Hancock attributed his success across his three lines of work to the interdisciplinary experience he received from the Clemson University Honors College

“The programs, introductions and connections that the Honors College makes between students and people of different disciplines are unparalleled. Those interactions and activities teach you how to think, how to question and how to talk, as well as how to listen and exchange ideas that challenge what you either know or think you know,” said Hancock. 

“The preparation I got here at Clemson and in the National Scholars Program, taking advantage of the opportunities I had here, being a part of organizations, going on enrichment trips and learning from others around me taught me how to think, how to problem solve and how to know what I don’t know, but also how to know where to go to find the answers I am looking for,” added Hancock. 

However, Hancock’s Clemson experience wasn’t exactly linear. In the fall of his senior year, Hancock struggled with his mental health. He left Clemson to take the time he needed away from his studies to recover. He wound up graduating only a year later than he had originally expected, an achievement he credits to his family and Clemson support system. 

I couldn’t have done it without both the support of my literal family and my Clemson family. The support I got from my advisors, particularly those in the NSP and Honors College, and friends at Clemson made graduation attainable for me again.
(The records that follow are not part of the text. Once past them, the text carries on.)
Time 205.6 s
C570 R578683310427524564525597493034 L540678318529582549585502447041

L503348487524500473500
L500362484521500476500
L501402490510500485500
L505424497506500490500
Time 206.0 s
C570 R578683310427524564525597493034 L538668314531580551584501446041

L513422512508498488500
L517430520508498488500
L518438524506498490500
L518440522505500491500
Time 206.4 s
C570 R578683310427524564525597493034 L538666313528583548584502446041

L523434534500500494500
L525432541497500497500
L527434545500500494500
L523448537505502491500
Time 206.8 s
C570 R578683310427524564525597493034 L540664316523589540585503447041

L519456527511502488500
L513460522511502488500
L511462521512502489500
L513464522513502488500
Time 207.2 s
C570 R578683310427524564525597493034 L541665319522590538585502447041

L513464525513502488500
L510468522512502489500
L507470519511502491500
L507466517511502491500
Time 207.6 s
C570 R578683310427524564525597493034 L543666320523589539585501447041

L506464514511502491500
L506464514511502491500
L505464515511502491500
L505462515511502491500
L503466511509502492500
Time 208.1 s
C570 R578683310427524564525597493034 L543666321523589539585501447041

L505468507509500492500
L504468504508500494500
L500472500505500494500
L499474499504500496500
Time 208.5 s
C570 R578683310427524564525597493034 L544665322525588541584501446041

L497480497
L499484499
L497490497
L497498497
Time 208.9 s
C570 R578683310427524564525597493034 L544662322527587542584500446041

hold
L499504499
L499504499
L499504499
Students should know that they can overcome adversity if they are willing to acknowledge the struggle and seek help like I did.

clemson university alumnus casey hancock

Clemson Honor’s National Scholars Program provides a select number of Honors students with unique intellectual, professional and personal development experiences as well as a total cost of attendance scholarship and enhanced program opportunities. 

Dr. Thompson Mefford, a previous Honors classmate of Hancock and the current associate dean for undergraduate studies in the College of Engineering, Computing and Applied Sciences at Clemson, remembers Hancock as a curious, passionate fellow student.

“The curiosity was always there, but he was not only interested in the research in his field, he had all these other interests, too,” said Mefford. “He embodied the perfect Honors student, and that shows today.”

Hancock has stayed involved with the Clemson and Honors community since his graduation. Besides appearing in the College’s Alumni Speaker Series, he regularly attends home football games and hosted Honors Dean Sarah Winslow when she visited Hartsville to meet with local alumni and schools.

Reflecting on his time at Clemson and his endeavors thereafter, Hancock shared his biggest piece of advice for current Honors students. 

“Take advantage of those opportunities to get involved in things that seem interesting or valuable,” said Hancock. “Try something that challenges you to meet a whole different sort of people than you might otherwise find in your typical routine because this crazy path that has become my life came from seizing opportunities that have shown up out of nowhere.”